By Marc J. Lane
U. S. Treasury Secretary Janet Yellen’s proposal to achieve wider tax parity among nations and tamp down on companies moving from one country to another to cut their tax bills has now gained the support of all the G20 nations, the world’s largest economies, and nearly every member of the Paris-based Organisation for Economic Co-operation and Development. Should a definitive agreement be struck, as it likely will in October, a minimum income tax rate of 15% would apply to corporations globally and multinational companies would be required to pay more in places where they operate wherever they may be headquartered.
Secretary Yellen, who has pitched a 21% minimum tax rate on U. S. firms’ global taxable income, argues that equity and competitiveness are at stake. As she put it. “For decades, the United States has participated in a self-defeating international tax competition, lowering our corporate tax rates only to watch other nations lower theirs in response. The result was a global race to the bottom: Who could lower their corporate rate further and faster? The race to the bottom is one step closer to coming to an end.

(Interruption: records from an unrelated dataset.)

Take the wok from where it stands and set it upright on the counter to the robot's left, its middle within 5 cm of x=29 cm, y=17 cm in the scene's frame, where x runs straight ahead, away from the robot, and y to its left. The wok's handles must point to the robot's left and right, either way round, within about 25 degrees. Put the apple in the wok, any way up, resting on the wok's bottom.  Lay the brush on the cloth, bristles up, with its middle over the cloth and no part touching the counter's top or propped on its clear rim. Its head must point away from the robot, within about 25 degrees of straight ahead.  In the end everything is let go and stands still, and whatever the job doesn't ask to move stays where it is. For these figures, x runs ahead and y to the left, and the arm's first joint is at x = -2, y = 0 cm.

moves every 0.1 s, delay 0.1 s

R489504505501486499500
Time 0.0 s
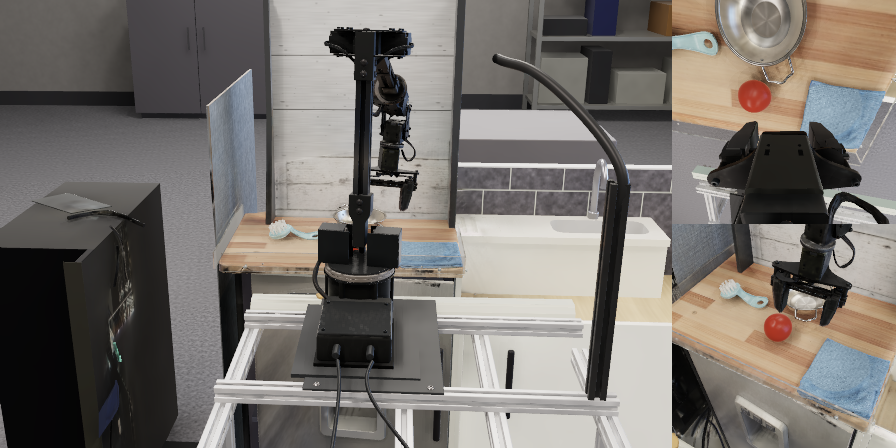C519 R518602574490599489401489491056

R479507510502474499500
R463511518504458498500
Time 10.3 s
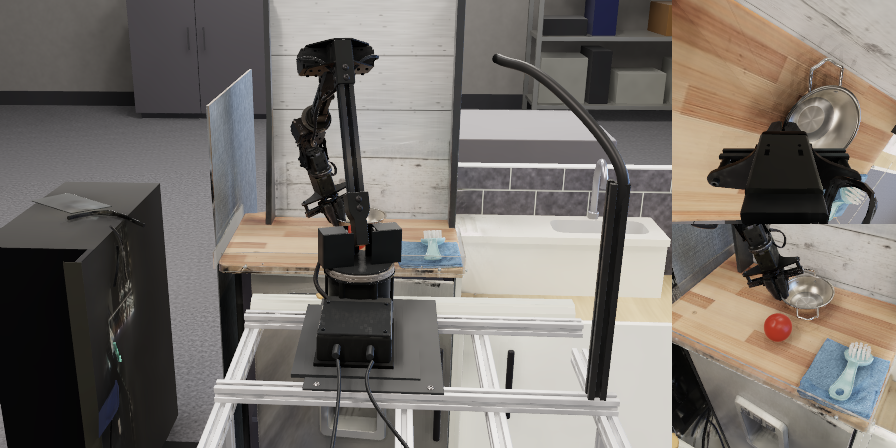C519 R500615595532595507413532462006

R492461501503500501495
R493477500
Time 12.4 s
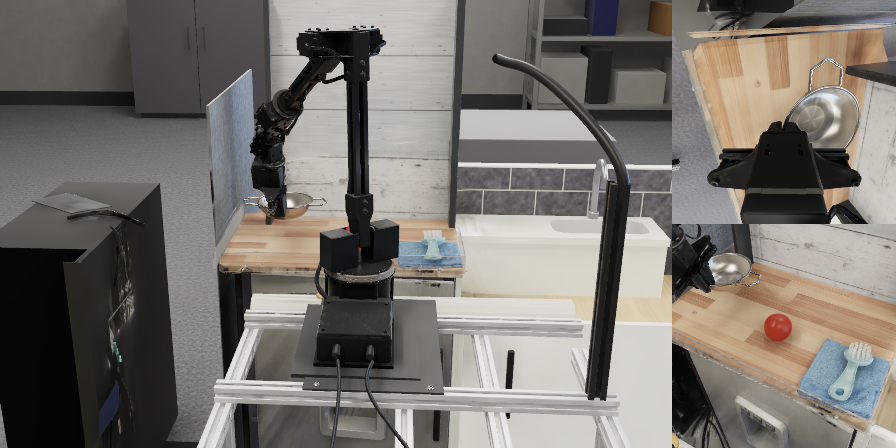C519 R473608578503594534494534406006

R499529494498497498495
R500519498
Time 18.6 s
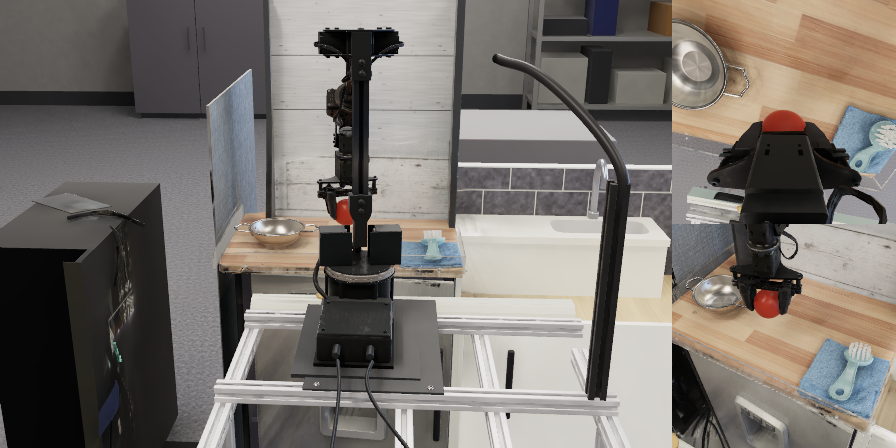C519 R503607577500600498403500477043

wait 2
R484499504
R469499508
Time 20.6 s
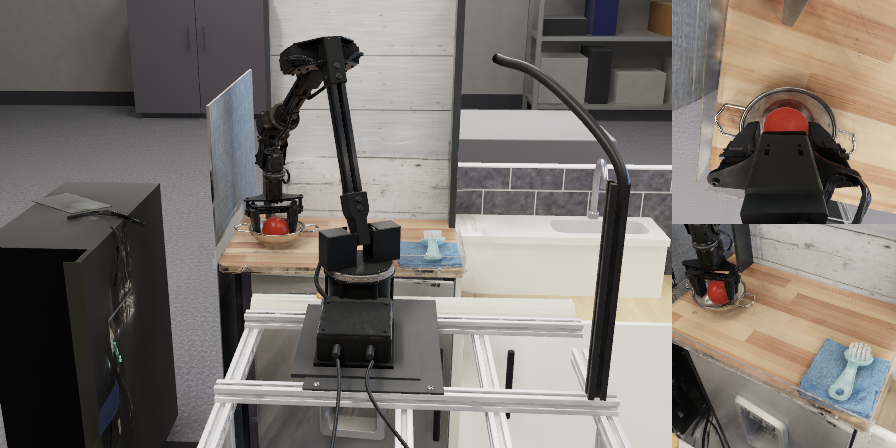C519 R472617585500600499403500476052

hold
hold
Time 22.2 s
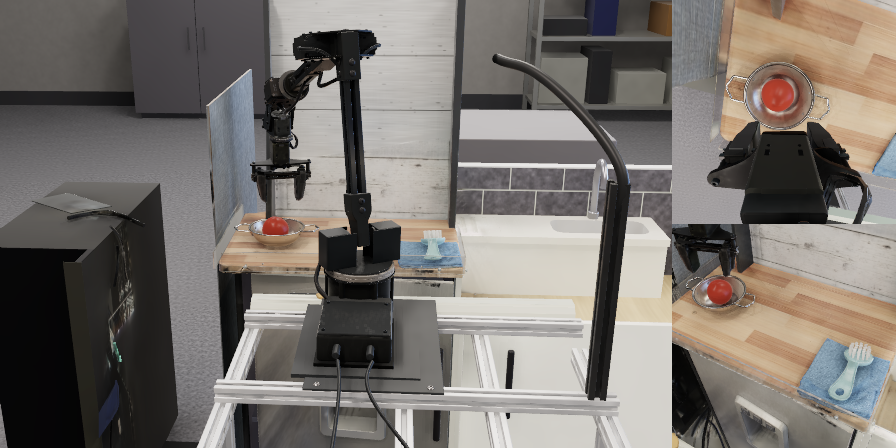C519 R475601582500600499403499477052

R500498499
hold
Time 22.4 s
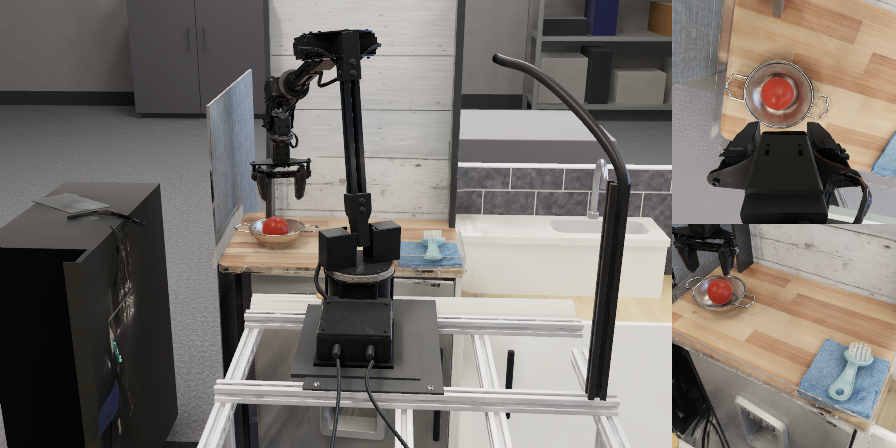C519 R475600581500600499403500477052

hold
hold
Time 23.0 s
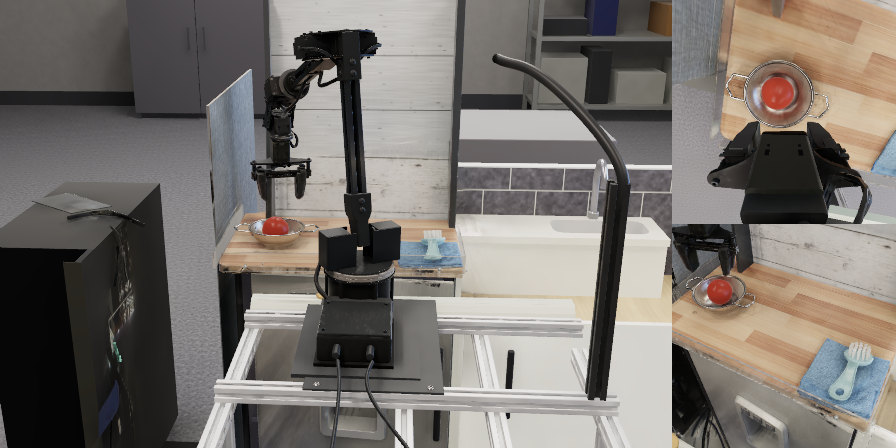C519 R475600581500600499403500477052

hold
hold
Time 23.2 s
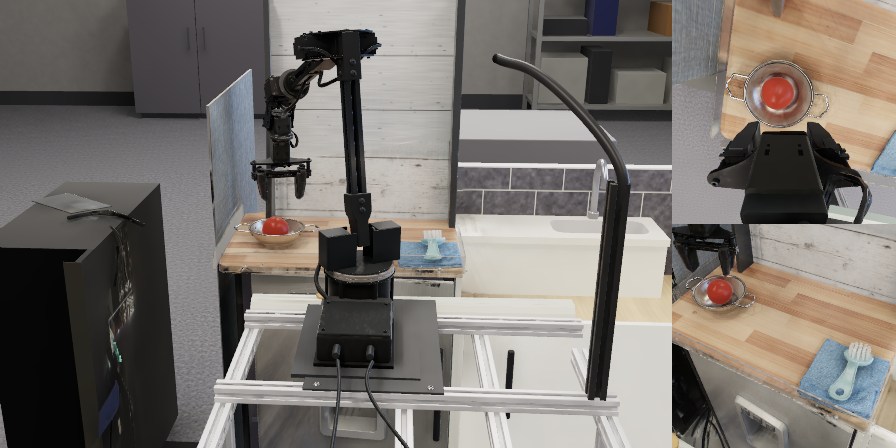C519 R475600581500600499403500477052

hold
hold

In its place, America will enter a competition that we can win, one judged on the skill of our workers and the strength of our infrastructure.”
A global minimum tax is also an integral part of President Biden's domestic agenda, a way to help fund his sweeping infrastructure plan. The president’s budget proposal estimates it could raise nearly $534 billion over 10 years. The Administration sees the tax agreement as a matter of basic fairness: a stable tax system would raise the revenue we need to invest in essential public goods and to ensure that all citizens and corporations fairly share the burden of financing government.
But not everyone agrees. Some U. S. conservatives see a global minimum tax rate as depriving the people in sovereign countries of their right to decide on their own tax structures and rates. They believe that government spending and taxing is already too high to maximize job growth and national income, and that corporate income taxes unfairly hit the most productive inputs of capital and labor.
As Grover Norquist, president of Americans for Tax Reform, wrote in a letter to U.S. policymakers, “Cartels that keep prices high hurt consumers. Creating a tax OPEC of governments to avoid tax competition is bad for citizens and taxpayers. Competition drives out self-serving rent-seekers in business and in government.” Striking a similar note, Rep. Kevin Brady (R-Texas) has said that if a multilateral agreement is reached it will provide advantages for “foreign companies and workers over American ones.”
The truth is that the tax treaty would be imperfect. At 15 percent, the minimum tax might only eliminate the most egregious tax avoidance, raising about $150 billion for governments worldwide. Compare that to the $500 billion or more the International Monetary Fun reports is lost to tax havens every year. And a minimum tax rate won’t be of much help poorer countries since large multinationals aren’t based there.
Still, governments would be clawing back a meaningful chunk of the revenue they’re unfairly losing to tax avoidance. And revenue-raising powers would be allocated more equitably among nations.
Despite its flaws, Secretary Yellen’s proposal is likely to get through Congress via the fast-track reconciliation process in the Senate, Republican opposition notwithstanding . Taxing companies where they generate sales and earn profits shouldn’t be applauded as the end of a global tax revamp, but would be a solid start worth embracing.